The Church Present at Mass

 

            57. But in the Eucharistic prayer, we invoke not only the Father, but all the angels and saints in heaven. In the First Eucharistic prayer, we even have a litany of saints we mention by name. The First Eucharistic prayer is also called the Roman Canon. It is the only Eucharistic Prayer the Church used until about forty years ago. It was prayed for centuries before Pope Gregory, in the very early seventh century, codified it for regular use. The fact that now there are tons of Eucharistic prayers, clearly not used or drafted by the apostles, puts a great strain on theologians who defend apostolic succession; but we need not fear, for as long as we stay faithful to the Catholic Church, which has the power to loose and bind, in doing so we stay faithful to God. The first Eucharistic prayer tastes too “old Church” for many self-styled “modern” priests today; and it is too long for those who are impatient. The second Eucharistic prayer is far shorter and most priests use this one for its brevity.
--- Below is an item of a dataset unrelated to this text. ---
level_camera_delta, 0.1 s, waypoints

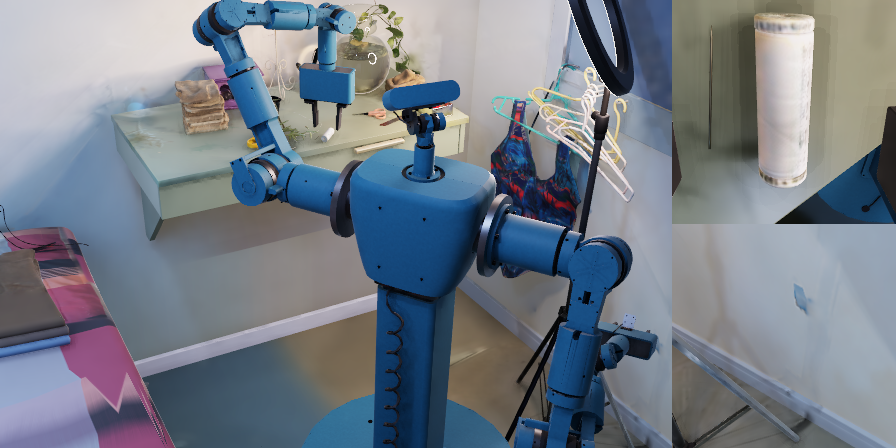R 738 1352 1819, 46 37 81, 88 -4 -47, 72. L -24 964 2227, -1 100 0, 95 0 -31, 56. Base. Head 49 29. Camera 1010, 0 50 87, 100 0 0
            58. When we invoke the saints, we start with Our Lady, first of all the saints, who has a unique and superior relationship to God the Son, and we should love her and pray to her and ask her often for her intercession. Then we invoke not all the saints, but the apostles and the martyrs. Apostles, since they govern the Church and have passed the whole of Catholicism on to us; the martyrs, since the Mass is a sacrifice of flesh and blood. We invoke those who were clergy, those who were lay, we invoke both men and women. We even invoke the angels, and the saints are not angels in heaven but still humans, awaiting the resurrection of their bodies. Angels tend to the throne of God, and they carry the divine sacrifice and all our prayers with them to the altar of God, where he lovingly looks down upon us, his children, with tenderness and mercy.

            And so the Eucharistic Prayer is a great, rich source to learn much about the Church itself, until Christ comes again.

 

            59. During the Eucharistic prayer, let us all, priest and congregation, pay special attention, let us call upon God as our Father here upon earth, and let us join all the angels in saints in the great sacrifice, allowing the Father’s grace to flood in upon our souls and make us true saints. Amen.